Chapter 1 - The Linux programming Interface

The intention of this series of writeups is to slowly implement all exercises from the book in C and/or rust.

This is meant to be a fun project rather than writing production perfect code.

• Unix was commercially available by many vendors. Richard stallman from MIT wanted a free Unix and worked on creating a lot pf programs that could run on Unix systems and free under GPL. GNU - GNU’s Not Unix Most work by stallman was for programs on Unix but Linux still lacked a working kernel.
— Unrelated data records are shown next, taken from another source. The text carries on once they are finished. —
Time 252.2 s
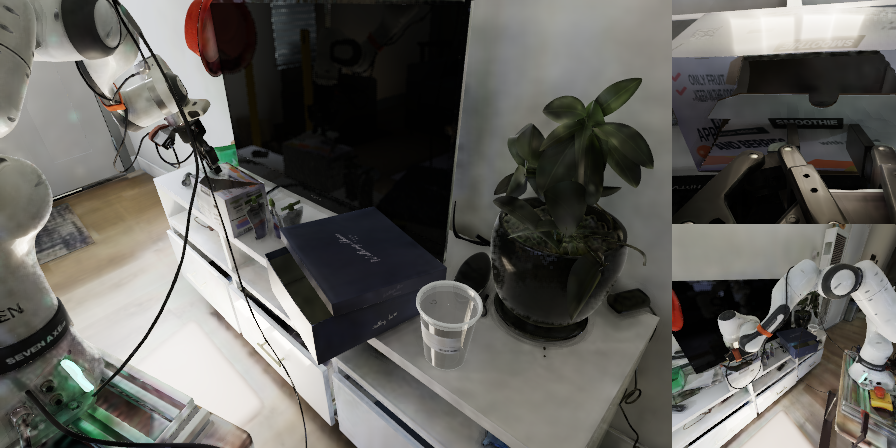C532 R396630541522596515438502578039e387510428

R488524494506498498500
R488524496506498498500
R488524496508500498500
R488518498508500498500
Linus then started a work on free Unix Kernel- called Lunix.

Unix by AT and T was boken by Govt Anti trust, and then the new Unix working group was formed and helped release System III and then System V.

Ben Thompson also went on to go work at University of California, Berkeley and then came up with BSD ( Berkeley Software Distribution) - many successors made way afterwards - FreeBSD, OpenBSD etc .

The term POSIX (an abbreviation of Portable Operating System Interface) POSIX.1 documents an API for a set of services that should be made available to a program by a conforming operating system. An operating system that does this can be certified as POSIX.1 conformant.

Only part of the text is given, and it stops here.